Харикл. Арахнея
Шрифт:
Тут он остановился на минуту и, глядя ему прямо в глаза, продолжал:
— Искал ли ты когда-либо божество, и если ты его нашёл, чувствовал ли ты и постигал ли ты всю его божественную силу и красоту?
— Какой вопрос! — воскликнул удивлённый Гермон. — Я ученик Стратона и буду искать существа и силы, бытие которых он отрицает! Те верования, которые когда-то мне внушала мать, я сбросил вместе с детскими башмаками, и ты задаёшь свой вопрос художнику, сложившемуся человеку, а не мальчику. Всё то, что живёт и создано, уже давно для меня не имеет ничего общего с теми человекоподобными созданиями, которые толпа зовёт богами.
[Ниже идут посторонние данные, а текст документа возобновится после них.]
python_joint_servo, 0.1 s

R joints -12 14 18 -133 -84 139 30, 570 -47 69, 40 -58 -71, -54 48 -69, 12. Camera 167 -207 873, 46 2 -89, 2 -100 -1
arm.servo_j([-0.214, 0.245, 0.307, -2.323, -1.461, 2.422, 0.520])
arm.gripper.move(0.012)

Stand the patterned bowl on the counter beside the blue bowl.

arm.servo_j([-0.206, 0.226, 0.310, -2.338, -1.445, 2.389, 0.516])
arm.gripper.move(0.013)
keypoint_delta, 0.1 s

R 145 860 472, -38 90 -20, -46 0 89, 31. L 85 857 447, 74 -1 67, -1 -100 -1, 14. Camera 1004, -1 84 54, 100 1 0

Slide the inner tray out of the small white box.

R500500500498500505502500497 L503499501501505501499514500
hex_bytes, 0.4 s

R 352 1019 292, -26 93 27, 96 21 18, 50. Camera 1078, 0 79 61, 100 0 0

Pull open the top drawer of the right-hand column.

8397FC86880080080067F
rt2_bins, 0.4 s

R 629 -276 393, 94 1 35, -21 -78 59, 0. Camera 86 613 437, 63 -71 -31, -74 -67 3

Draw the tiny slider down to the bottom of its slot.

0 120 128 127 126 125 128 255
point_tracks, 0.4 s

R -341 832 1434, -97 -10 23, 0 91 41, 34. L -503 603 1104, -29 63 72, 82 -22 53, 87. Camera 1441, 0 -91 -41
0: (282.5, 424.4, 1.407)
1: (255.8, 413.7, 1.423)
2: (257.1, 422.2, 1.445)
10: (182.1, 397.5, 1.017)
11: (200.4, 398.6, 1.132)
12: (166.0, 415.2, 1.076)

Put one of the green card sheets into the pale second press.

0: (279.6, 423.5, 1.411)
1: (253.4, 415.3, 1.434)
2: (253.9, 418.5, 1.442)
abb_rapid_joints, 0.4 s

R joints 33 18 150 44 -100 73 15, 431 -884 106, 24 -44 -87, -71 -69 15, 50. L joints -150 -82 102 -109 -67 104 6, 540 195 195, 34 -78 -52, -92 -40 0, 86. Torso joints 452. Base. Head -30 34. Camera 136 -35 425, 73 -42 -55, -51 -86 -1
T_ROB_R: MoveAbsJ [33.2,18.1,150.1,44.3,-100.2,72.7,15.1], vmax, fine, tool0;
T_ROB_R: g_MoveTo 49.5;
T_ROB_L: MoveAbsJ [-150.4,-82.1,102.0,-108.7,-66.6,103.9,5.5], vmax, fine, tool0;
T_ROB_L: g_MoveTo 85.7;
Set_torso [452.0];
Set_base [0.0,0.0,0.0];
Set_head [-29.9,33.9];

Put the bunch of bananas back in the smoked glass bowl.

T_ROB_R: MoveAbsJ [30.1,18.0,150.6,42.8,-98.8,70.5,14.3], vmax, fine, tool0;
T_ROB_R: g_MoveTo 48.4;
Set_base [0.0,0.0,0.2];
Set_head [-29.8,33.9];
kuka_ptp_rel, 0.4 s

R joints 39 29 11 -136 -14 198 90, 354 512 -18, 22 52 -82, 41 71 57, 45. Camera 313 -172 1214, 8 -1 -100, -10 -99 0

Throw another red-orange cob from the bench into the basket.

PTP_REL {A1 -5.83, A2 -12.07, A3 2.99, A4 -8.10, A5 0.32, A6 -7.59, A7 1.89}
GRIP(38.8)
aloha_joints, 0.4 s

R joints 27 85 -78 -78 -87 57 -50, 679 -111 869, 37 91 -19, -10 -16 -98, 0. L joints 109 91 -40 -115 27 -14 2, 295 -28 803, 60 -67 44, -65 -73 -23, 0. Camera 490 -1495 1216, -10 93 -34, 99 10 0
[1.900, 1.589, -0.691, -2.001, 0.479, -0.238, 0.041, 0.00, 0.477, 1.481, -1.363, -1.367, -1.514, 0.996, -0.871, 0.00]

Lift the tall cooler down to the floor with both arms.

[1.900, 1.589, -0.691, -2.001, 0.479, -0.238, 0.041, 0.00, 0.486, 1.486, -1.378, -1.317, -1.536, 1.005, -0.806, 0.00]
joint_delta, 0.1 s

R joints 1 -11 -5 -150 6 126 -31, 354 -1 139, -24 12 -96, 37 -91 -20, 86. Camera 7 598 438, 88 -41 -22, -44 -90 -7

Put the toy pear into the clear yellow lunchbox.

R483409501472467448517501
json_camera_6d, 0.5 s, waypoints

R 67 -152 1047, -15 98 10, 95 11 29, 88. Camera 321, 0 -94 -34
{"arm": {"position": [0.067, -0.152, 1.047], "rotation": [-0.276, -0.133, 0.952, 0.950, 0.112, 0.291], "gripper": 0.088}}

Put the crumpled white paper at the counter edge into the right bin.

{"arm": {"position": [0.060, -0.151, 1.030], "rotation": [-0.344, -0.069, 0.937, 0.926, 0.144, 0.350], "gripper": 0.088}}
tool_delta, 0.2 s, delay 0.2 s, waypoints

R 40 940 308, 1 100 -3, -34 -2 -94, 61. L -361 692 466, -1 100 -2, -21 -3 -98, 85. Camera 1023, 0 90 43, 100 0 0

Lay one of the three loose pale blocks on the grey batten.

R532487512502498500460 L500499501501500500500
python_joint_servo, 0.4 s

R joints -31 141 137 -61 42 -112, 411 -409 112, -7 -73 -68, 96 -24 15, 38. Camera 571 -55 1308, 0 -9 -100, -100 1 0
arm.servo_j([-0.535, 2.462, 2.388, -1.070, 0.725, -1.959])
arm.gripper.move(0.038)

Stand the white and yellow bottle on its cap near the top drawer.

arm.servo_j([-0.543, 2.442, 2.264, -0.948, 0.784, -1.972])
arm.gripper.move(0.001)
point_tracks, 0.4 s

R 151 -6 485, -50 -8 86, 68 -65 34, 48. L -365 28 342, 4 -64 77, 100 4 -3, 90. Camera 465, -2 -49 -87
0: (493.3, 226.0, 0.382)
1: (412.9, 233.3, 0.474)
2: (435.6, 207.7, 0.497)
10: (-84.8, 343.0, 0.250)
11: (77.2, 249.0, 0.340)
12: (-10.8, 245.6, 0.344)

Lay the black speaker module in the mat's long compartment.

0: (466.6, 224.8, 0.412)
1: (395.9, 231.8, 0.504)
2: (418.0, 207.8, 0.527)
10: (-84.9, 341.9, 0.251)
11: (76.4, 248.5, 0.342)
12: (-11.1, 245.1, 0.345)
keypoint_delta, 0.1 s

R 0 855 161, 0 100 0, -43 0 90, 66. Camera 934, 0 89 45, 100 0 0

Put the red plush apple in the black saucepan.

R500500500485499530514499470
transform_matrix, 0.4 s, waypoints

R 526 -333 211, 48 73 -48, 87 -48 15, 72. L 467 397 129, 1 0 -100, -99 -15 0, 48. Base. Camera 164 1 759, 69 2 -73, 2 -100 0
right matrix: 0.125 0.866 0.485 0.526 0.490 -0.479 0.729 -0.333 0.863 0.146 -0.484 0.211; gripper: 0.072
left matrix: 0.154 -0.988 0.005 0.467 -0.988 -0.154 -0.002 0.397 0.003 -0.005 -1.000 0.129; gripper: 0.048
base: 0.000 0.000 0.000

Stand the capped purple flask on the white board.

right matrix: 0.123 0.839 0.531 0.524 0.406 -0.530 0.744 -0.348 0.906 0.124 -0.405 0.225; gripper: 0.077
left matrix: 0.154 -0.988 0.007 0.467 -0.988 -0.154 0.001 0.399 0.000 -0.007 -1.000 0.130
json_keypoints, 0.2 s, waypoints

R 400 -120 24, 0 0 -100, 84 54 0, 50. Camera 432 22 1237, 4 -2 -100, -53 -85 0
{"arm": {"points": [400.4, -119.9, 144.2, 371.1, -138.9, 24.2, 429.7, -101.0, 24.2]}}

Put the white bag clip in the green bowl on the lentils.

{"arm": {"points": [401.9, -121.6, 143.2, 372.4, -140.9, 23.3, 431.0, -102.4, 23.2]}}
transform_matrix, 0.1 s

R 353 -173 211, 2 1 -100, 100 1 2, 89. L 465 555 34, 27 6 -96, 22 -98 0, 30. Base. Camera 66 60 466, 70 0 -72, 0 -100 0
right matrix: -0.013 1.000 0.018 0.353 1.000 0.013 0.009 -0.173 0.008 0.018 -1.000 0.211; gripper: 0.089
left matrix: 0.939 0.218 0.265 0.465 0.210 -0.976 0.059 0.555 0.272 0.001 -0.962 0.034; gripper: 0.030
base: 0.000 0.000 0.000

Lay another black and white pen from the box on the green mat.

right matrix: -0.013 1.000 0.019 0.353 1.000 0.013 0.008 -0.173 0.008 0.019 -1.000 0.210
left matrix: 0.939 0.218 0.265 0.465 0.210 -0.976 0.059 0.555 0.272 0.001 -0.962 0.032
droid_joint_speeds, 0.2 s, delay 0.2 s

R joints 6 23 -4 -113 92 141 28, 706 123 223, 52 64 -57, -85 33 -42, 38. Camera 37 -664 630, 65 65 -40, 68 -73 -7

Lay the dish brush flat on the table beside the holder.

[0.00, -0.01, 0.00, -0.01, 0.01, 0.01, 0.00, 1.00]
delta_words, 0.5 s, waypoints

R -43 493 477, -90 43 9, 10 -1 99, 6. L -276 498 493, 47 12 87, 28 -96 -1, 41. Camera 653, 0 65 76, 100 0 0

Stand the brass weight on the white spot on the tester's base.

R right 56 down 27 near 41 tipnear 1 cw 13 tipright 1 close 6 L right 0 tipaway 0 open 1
— Я об этом думаю совсем иначе, — ответил Мертилос. — Причисляя себя к эпикурейцам, учение которых до сих пор сохранило для меня большую прелесть, я одно время всё же разделял мнение моего знаменитого учителя, что мы обижаем богов, приписывая им какие-то мелочные заботы
— И всё же, — заметил Гермон, — ты предлагаешь мне заботиться о богах, таких же безвластных, как я сам.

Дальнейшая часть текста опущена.